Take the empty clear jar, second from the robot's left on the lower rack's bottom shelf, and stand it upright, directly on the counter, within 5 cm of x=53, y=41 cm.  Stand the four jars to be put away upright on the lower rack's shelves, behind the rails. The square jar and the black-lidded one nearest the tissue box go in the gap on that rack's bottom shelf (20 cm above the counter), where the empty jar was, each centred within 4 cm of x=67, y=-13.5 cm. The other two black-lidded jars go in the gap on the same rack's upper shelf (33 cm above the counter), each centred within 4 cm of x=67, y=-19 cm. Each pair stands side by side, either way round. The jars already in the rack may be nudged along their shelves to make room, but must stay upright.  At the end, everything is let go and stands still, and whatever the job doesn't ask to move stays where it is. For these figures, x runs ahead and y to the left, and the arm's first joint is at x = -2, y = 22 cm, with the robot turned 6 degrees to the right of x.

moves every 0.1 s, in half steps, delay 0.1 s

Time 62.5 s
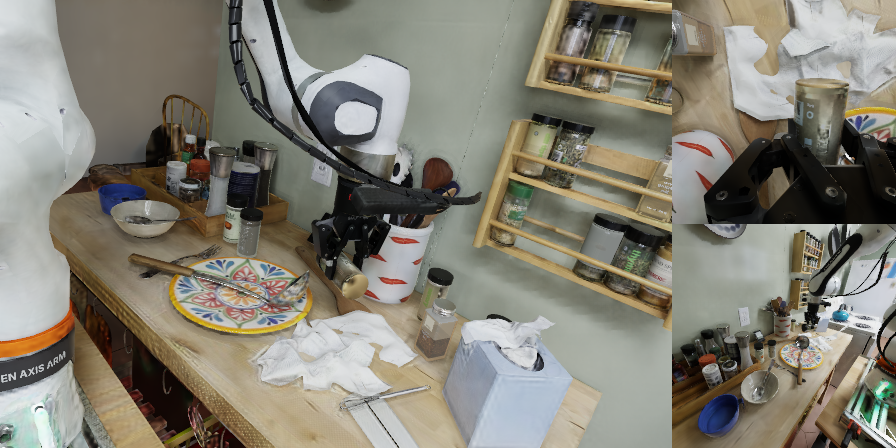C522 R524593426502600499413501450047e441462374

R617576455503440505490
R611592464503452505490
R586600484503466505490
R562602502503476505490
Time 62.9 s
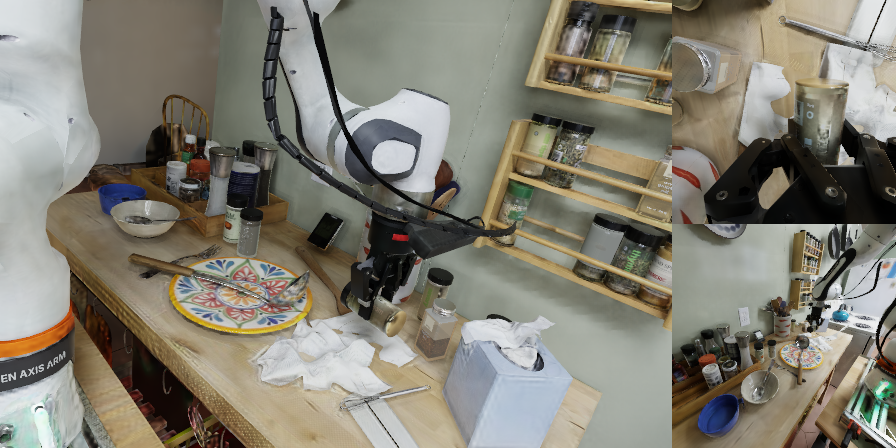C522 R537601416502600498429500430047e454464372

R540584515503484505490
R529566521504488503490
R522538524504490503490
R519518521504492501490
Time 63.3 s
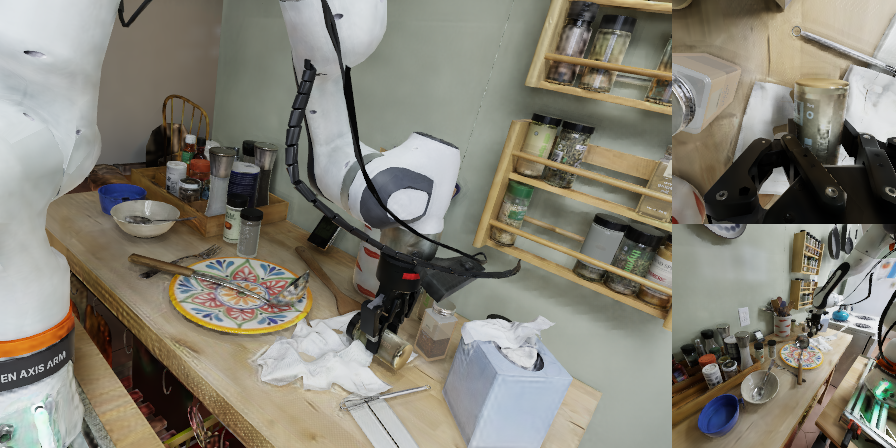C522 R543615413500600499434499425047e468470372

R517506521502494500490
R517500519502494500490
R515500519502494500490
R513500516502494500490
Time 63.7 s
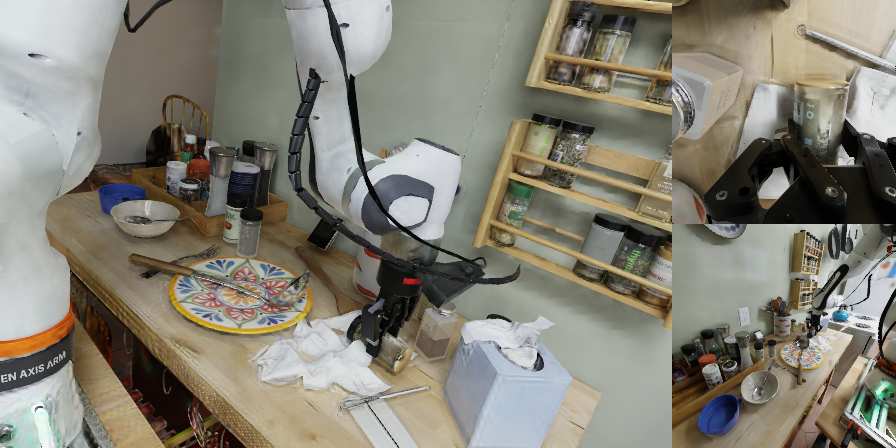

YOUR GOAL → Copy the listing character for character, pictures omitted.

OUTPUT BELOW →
Take the empty clear jar, second from the robot's left on the lower rack's bottom shelf, and stand it upright, directly on the counter, within 5 cm of x=53, y=41 cm.  Stand the four jars to be put away upright on the lower rack's shelves, behind the rails. The square jar and the black-lidded one nearest the tissue box go in the gap on that rack's bottom shelf (20 cm above the counter), where the empty jar was, each centred within 4 cm of x=67, y=-13.5 cm. The other two black-lidded jars go in the gap on the same rack's upper shelf (33 cm above the counter), each centred within 4 cm of x=67, y=-19 cm. Each pair stands side by side, either way round. The jars already in the rack may be nudged along their shelves to make room, but must stay upright.  At the end, everything is let go and stands still, and whatever the job doesn't ask to move stays where it is. For these figures, x runs ahead and y to the left, and the arm's first joint is at x = -2, y = 22 cm, with the robot turned 6 degrees to the right of x.

moves every 0.1 s, in half steps, delay 0.1 s

Time 62.5 s
C522 R524593426502600499413501450047e441462374

R617576455503440505490
R611592464503452505490
R586600484503466505490
R562602502503476505490
Time 62.9 s
C522 R537601416502600498429500430047e454464372

R540584515503484505490
R529566521504488503490
R522538524504490503490
R519518521504492501490
Time 63.3 s
C522 R543615413500600499434499425047e468470372

R517506521502494500490
R517500519502494500490
R515500519502494500490
R513500516502494500490
Time 63.7 s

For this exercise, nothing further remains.